During my first trip to Japan, Saraswati Devi taught me to ask myself where my thoughts were coming from, to recognize when they were rational and when they weren’t. At the time, this helped greatly with the problems caused by my extremely open head. I could and did get random drop-ins from “visitors” who were not good guests. Being able to spot the patterns in my own brain helped me know when to tell an intruder to kindly fuck off.

I’m pretty sure I need to reapply these methods, as I’ve been sitting with a lot of heavy feelings regarding my spirituality lately. I’ve tried to untangle the knot of ugly thoughts in my mind, but I only seem to end up more tightly bound in them than before. I fret endlessly over whether I’m “good enough” or “doing things the right way.” It’s a cycle of self-doubt that I’ve acknowledged repeatedly, but can’t ever seem to break.

I think it’s time to reapply these methods to my inner critic. Who are these thoughts serving, and are they really helpful? I’ve struggled with negative self-talk my entire life. It’s an intruder in my mind and I’m about to tell it to fuck off. Unkindly.

An Anecdote

Have you ever played with a spirit board? You know, like one of those Ouija things that Parker Brothers sells. When I was a child, they were incredibly popular! Well, at least among my little circle of friends…

Now, I was probably the only child in our neighborhood who ever played with a Ouija board without ever trying to “cheat” on my friends to scare them. I swear this to you on Sarasvati, and on my vows as an Upashika. I never faked a Ouija reading. My friends were rarely so pure-hearted. I had a babysitter once produce a reading that said I would marry the neighbor boy I always hung out with. Of course, she also gave me the nickname “Anus,” so there is that…

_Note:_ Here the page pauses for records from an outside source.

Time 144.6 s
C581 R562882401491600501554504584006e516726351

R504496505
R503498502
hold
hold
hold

Then there was the one time I actually managed to get something on the “other end,” so to speak.

My friend and I were alone upstairs in the aforementioned Anus-nicknaming Babysitter’s house. It was very, very quiet. We’d done a couple of “readings.” (My friend pushing the planchette, I’m sure). This time, there was something…different…about the way the planchette was moving.

My friend stared at me. Her eyes were wide. She was startled. Terrified. I smiled at her. Why not? I was still having lots of fun. Why was she looking at me like that?

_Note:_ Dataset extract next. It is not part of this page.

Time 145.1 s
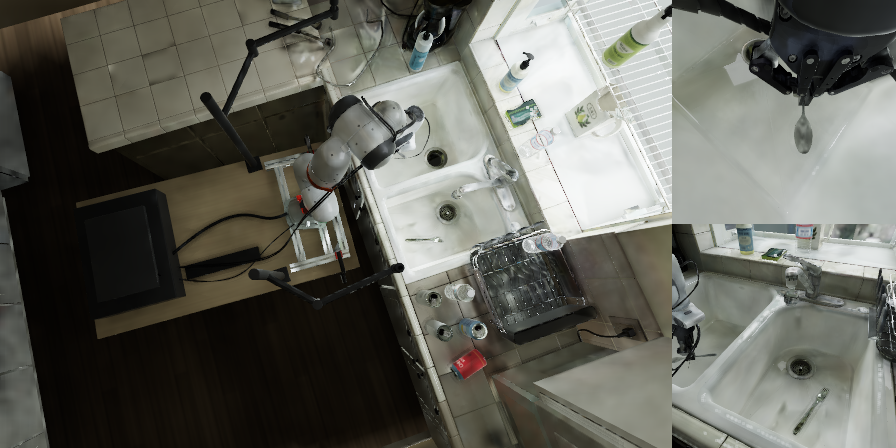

Stop pushing it! she gasped.

I looked down at the planchette. It kept moving. I looked up and furrowed my brows. “You stop pushing it,” I said, certain she was trying to play a trick on me. But when I looked back up, she was still staring, wide eyed. Uh…no. She was scared.

Then she started screaming her head off.

What else was I to do? I began screaming as well, and we both ran out of the room and down the stairs looking for Anus Babysitter, convinced that some horrible evil spirit was chasing us.

And for what it’s worth, the spirit had actually been quite friendly.